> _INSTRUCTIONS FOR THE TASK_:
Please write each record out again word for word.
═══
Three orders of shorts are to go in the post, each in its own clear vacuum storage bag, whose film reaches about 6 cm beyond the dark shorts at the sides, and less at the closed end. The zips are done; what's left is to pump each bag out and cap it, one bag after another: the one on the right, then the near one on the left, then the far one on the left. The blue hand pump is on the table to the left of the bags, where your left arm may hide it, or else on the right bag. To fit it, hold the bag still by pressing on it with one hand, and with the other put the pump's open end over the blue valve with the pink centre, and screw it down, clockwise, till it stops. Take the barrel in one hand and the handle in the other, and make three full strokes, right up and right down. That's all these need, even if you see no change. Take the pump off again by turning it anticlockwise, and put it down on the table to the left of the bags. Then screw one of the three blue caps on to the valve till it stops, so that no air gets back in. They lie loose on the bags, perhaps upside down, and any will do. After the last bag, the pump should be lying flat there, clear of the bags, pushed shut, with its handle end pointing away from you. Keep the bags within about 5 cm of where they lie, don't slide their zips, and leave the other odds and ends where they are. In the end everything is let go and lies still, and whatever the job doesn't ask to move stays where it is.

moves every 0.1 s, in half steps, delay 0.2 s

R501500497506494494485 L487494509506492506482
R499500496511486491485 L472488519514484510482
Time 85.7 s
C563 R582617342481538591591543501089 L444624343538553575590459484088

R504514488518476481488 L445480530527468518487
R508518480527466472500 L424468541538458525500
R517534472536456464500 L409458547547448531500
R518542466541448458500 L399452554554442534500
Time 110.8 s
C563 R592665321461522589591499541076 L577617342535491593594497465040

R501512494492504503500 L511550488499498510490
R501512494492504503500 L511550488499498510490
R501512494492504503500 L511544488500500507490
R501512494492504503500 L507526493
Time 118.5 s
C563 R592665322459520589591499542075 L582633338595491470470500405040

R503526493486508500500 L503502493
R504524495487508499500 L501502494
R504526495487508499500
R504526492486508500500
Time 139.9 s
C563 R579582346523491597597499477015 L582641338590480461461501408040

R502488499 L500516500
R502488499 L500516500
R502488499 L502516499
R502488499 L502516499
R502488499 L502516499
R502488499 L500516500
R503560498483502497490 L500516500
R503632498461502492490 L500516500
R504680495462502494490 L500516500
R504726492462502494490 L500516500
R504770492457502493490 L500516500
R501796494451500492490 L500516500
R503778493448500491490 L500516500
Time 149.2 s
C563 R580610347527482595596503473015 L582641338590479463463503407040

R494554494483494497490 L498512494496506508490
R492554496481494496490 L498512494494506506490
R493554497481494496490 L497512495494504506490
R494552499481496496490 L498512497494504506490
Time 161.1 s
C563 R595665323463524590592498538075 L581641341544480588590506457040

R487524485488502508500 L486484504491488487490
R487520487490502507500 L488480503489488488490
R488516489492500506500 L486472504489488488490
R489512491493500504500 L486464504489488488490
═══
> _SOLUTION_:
Three orders of shorts are to go in the post, each in its own clear vacuum storage bag, whose film reaches about 6 cm beyond the dark shorts at the sides, and less at the closed end. The zips are done; what's left is to pump each bag out and cap it, one bag after another: the one on the right, then the near one on the left, then the far one on the left. The blue hand pump is on the table to the left of the bags, where your left arm may hide it, or else on the right bag. To fit it, hold the bag still by pressing on it with one hand, and with the other put the pump's open end over the blue valve with the pink centre, and screw it down, clockwise, till it stops. Take the barrel in one hand and the handle in the other, and make three full strokes, right up and right down. That's all these need, even if you see no change. Take the pump off again by turning it anticlockwise, and put it down on the table to the left of the bags. Then screw one of the three blue caps on to the valve till it stops, so that no air gets back in. They lie loose on the bags, perhaps upside down, and any will do. After the last bag, the pump should be lying flat there, clear of the bags, pushed shut, with its handle end pointing away from you. Keep the bags within about 5 cm of where they lie, don't slide their zips, and leave the other odds and ends where they are. In the end everything is let go and lies still, and whatever the job doesn't ask to move stays where it is.

moves every 0.1 s, in half steps, delay 0.2 s

R501500497506494494485 L487494509506492506482
R499500496511486491485 L472488519514484510482
Time 85.7 s
C563 R582617342481538591591543501089 L444624343538553575590459484088

R504514488518476481488 L445480530527468518487
R508518480527466472500 L424468541538458525500
R517534472536456464500 L409458547547448531500
R518542466541448458500 L399452554554442534500
Time 110.8 s
C563 R592665321461522589591499541076 L577617342535491593594497465040

R501512494492504503500 L511550488499498510490
R501512494492504503500 L511550488499498510490
R501512494492504503500 L511544488500500507490
R501512494492504503500 L507526493
Time 118.5 s
C563 R592665322459520589591499542075 L582633338595491470470500405040

R503526493486508500500 L503502493
R504524495487508499500 L501502494
R504526495487508499500
R504526492486508500500
Time 139.9 s
C563 R579582346523491597597499477015 L582641338590480461461501408040

R502488499 L500516500
R502488499 L500516500
R502488499 L502516499
R502488499 L502516499
R502488499 L502516499
R502488499 L500516500
R503560498483502497490 L500516500
R503632498461502492490 L500516500
R504680495462502494490 L500516500
R504726492462502494490 L500516500
R504770492457502493490 L500516500
R501796494451500492490 L500516500
R503778493448500491490 L500516500
Time 149.2 s
C563 R580610347527482595596503473015 L582641338590479463463503407040

R494554494483494497490 L498512494496506508490
R492554496481494496490 L498512494494506506490
R493554497481494496490 L497512495494504506490
R494552499481496496490 L498512497494504506490
Time 161.1 s
C563 R595665323463524590592498538075 L581641341544480588590506457040

R487524485488502508500 L486484504491488487490
R487520487490502507500 L488480503489488488490
R488516489492500506500 L486472504489488488490
R489512491493500504500 L486464504489488488490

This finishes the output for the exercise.